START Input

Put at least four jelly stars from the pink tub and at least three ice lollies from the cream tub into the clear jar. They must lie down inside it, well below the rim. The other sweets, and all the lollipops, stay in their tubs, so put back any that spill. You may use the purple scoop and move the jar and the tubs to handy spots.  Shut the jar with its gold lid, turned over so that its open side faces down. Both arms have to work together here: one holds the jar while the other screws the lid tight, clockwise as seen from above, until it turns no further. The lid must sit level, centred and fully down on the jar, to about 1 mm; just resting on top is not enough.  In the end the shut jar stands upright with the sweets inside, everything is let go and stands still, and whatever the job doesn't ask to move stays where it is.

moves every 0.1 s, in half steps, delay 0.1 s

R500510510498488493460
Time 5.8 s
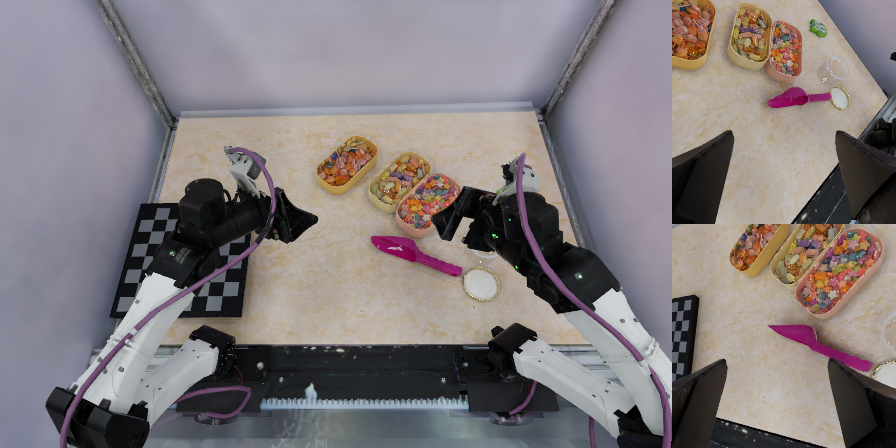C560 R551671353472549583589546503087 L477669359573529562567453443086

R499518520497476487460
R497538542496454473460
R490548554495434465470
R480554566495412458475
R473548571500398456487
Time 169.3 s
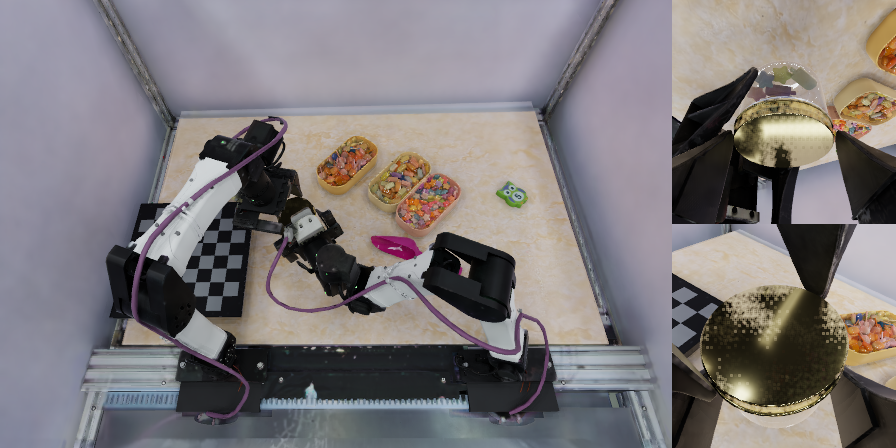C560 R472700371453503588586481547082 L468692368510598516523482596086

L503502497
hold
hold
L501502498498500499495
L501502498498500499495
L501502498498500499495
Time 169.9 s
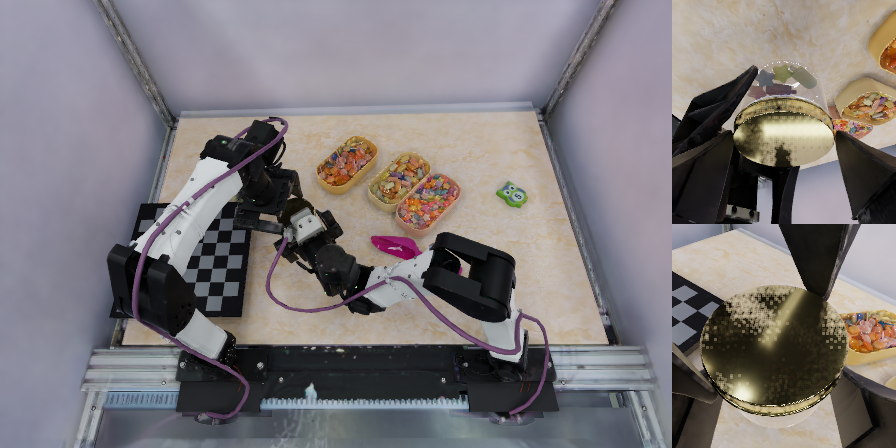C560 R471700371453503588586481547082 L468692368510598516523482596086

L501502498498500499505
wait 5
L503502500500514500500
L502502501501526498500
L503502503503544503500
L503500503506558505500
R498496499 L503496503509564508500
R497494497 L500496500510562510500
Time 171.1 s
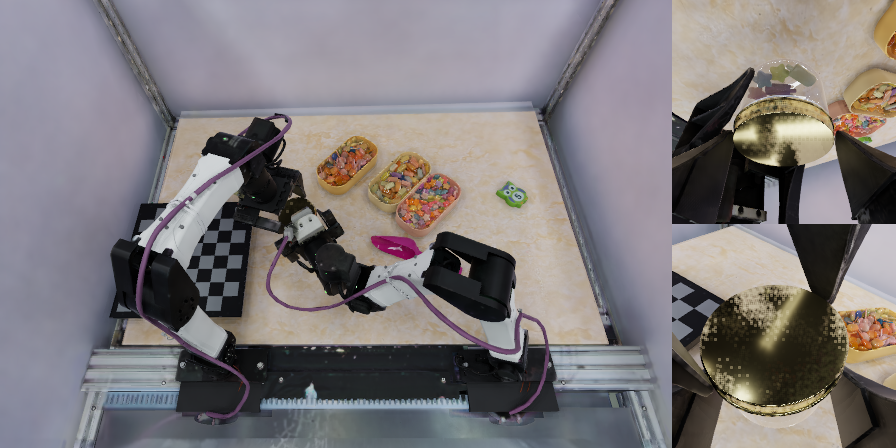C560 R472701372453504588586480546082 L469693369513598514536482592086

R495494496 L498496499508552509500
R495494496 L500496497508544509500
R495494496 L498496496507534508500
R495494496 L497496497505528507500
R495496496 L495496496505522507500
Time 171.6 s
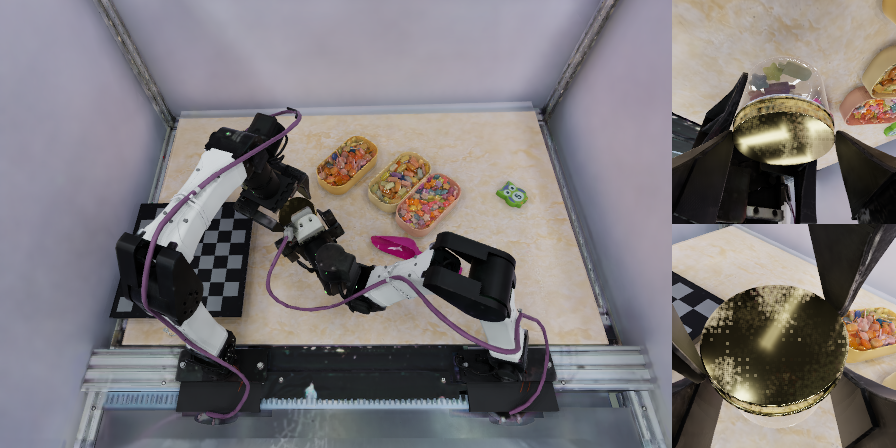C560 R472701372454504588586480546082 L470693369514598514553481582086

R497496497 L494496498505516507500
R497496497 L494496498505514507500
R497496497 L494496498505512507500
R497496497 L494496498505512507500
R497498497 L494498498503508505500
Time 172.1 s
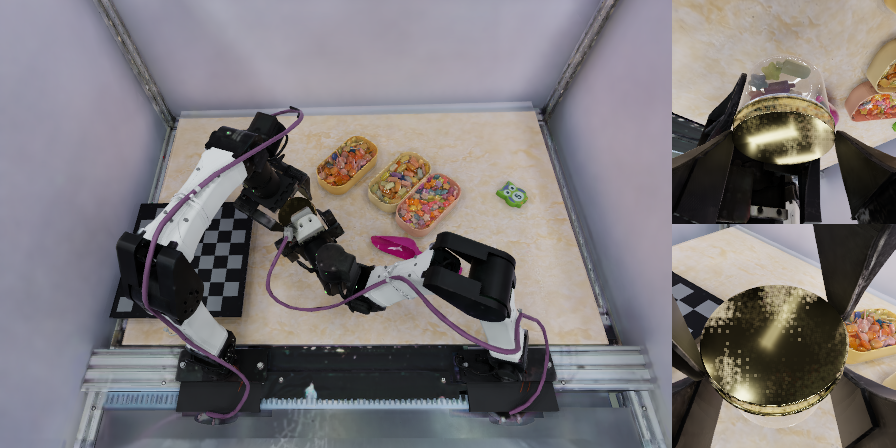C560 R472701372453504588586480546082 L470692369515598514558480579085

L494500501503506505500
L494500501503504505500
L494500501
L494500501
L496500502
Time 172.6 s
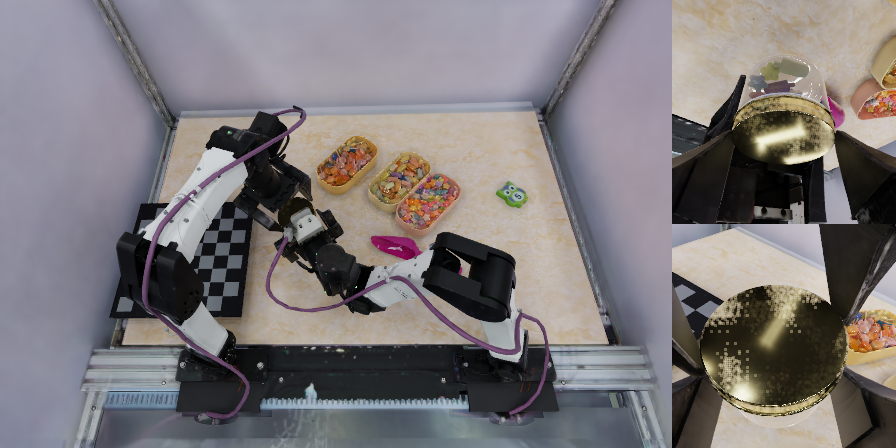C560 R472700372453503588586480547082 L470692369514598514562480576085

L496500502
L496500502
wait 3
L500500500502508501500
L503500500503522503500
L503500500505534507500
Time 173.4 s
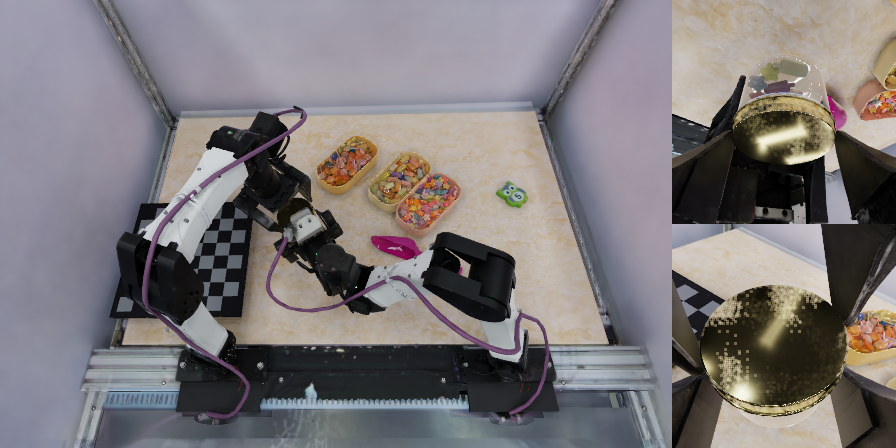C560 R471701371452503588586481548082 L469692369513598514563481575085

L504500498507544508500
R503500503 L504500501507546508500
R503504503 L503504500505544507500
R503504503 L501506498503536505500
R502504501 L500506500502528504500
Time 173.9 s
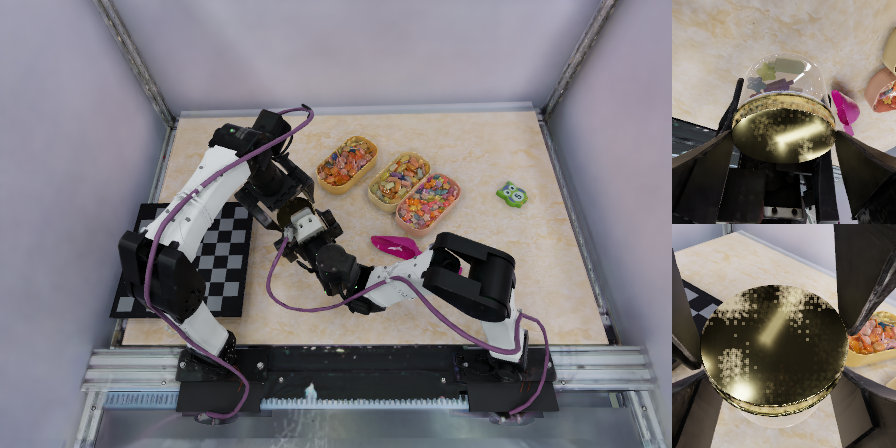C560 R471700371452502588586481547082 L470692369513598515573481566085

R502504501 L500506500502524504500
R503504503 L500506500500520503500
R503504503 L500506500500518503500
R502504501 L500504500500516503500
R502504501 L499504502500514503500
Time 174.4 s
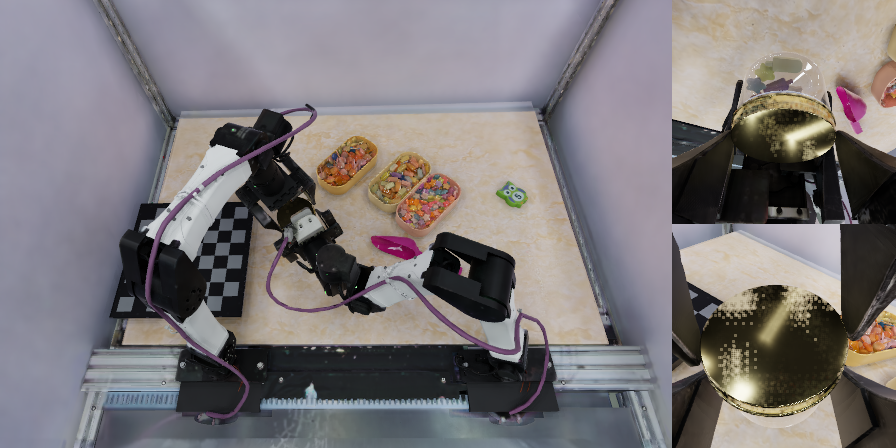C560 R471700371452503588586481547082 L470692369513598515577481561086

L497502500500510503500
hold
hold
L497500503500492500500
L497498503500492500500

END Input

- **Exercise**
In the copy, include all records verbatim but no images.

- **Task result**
Put at least four jelly stars from the pink tub and at least three ice lollies from the cream tub into the clear jar. They must lie down inside it, well below the rim. The other sweets, and all the lollipops, stay in their tubs, so put back any that spill. You may use the purple scoop and move the jar and the tubs to handy spots.  Shut the jar with its gold lid, turned over so that its open side faces down. Both arms have to work together here: one holds the jar while the other screws the lid tight, clockwise as seen from above, until it turns no further. The lid must sit level, centred and fully down on the jar, to about 1 mm; just resting on top is not enough.  In the end the shut jar stands upright with the sweets inside, everything is let go and stands still, and whatever the job doesn't ask to move stays where it is.

moves every 0.1 s, in half steps, delay 0.1 s

R500510510498488493460
Time 5.8 s
C560 R551671353472549583589546503087 L477669359573529562567453443086

R499518520497476487460
R497538542496454473460
R490548554495434465470
R480554566495412458475
R473548571500398456487
Time 169.3 s
C560 R472700371453503588586481547082 L468692368510598516523482596086

L503502497
hold
hold
L501502498498500499495
L501502498498500499495
L501502498498500499495
Time 169.9 s
C560 R471700371453503588586481547082 L468692368510598516523482596086

L501502498498500499505
wait 5
L503502500500514500500
L502502501501526498500
L503502503503544503500
L503500503506558505500
R498496499 L503496503509564508500
R497494497 L500496500510562510500
Time 171.1 s
C560 R472701372453504588586480546082 L469693369513598514536482592086

R495494496 L498496499508552509500
R495494496 L500496497508544509500
R495494496 L498496496507534508500
R495494496 L497496497505528507500
R495496496 L495496496505522507500
Time 171.6 s
C560 R472701372454504588586480546082 L470693369514598514553481582086

R497496497 L494496498505516507500
R497496497 L494496498505514507500
R497496497 L494496498505512507500
R497496497 L494496498505512507500
R497498497 L494498498503508505500
Time 172.1 s
C560 R472701372453504588586480546082 L470692369515598514558480579085

L494500501503506505500
L494500501503504505500
L494500501
L494500501
L496500502
Time 172.6 s
C560 R472700372453503588586480547082 L470692369514598514562480576085

L496500502
L496500502
wait 3
L500500500502508501500
L503500500503522503500
L503500500505534507500
Time 173.4 s
C560 R471701371452503588586481548082 L469692369513598514563481575085

L504500498507544508500
R503500503 L504500501507546508500
R503504503 L503504500505544507500
R503504503 L501506498503536505500
R502504501 L500506500502528504500
Time 173.9 s
C560 R471700371452502588586481547082 L470692369513598515573481566085

R502504501 L500506500502524504500
R503504503 L500506500500520503500
R503504503 L500506500500518503500
R502504501 L500504500500516503500
R502504501 L499504502500514503500
Time 174.4 s
C560 R471700371452503588586481547082 L470692369513598515577481561086

L497502500500510503500
hold
hold
L497500503500492500500
L497498503500492500500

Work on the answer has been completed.